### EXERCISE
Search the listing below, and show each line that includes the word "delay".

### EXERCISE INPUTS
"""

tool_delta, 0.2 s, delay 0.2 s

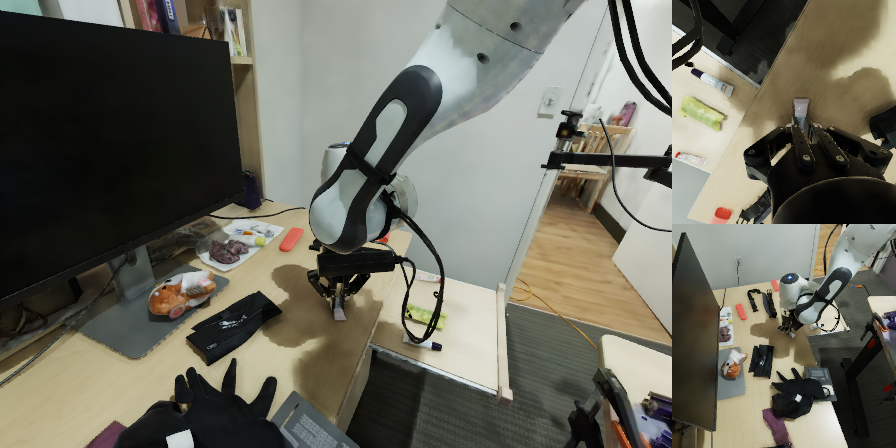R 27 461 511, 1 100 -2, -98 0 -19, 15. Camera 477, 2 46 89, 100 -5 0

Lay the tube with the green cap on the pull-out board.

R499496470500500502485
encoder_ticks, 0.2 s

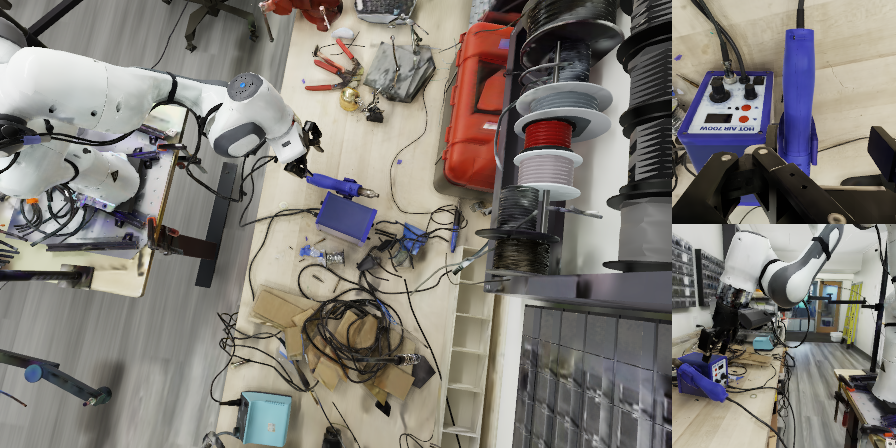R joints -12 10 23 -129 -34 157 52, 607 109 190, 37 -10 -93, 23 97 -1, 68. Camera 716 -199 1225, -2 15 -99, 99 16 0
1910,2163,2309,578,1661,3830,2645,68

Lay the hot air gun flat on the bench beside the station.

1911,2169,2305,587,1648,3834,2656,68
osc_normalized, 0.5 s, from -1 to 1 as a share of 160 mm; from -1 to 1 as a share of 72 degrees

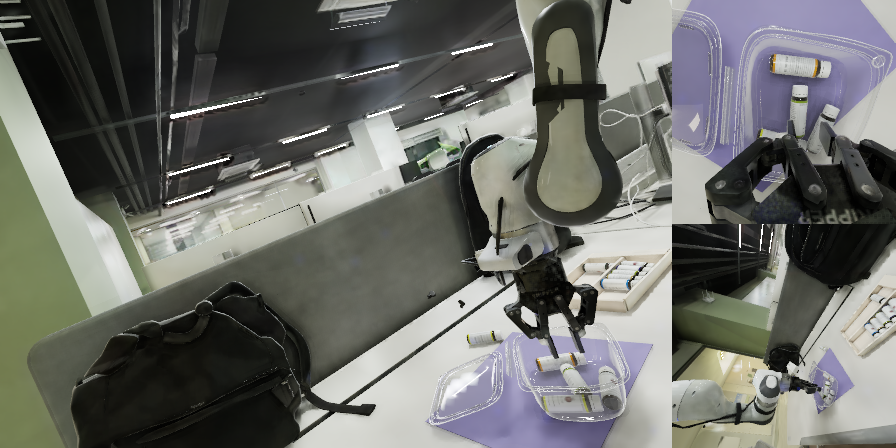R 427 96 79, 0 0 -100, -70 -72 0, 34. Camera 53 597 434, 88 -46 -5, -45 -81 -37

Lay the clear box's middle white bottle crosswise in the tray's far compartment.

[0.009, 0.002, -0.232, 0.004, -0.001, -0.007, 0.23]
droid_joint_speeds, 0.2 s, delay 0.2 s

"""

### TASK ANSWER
tool_delta, 0.2 s, delay 0.2 s
droid_joint_speeds, 0.2 s, delay 0.2 s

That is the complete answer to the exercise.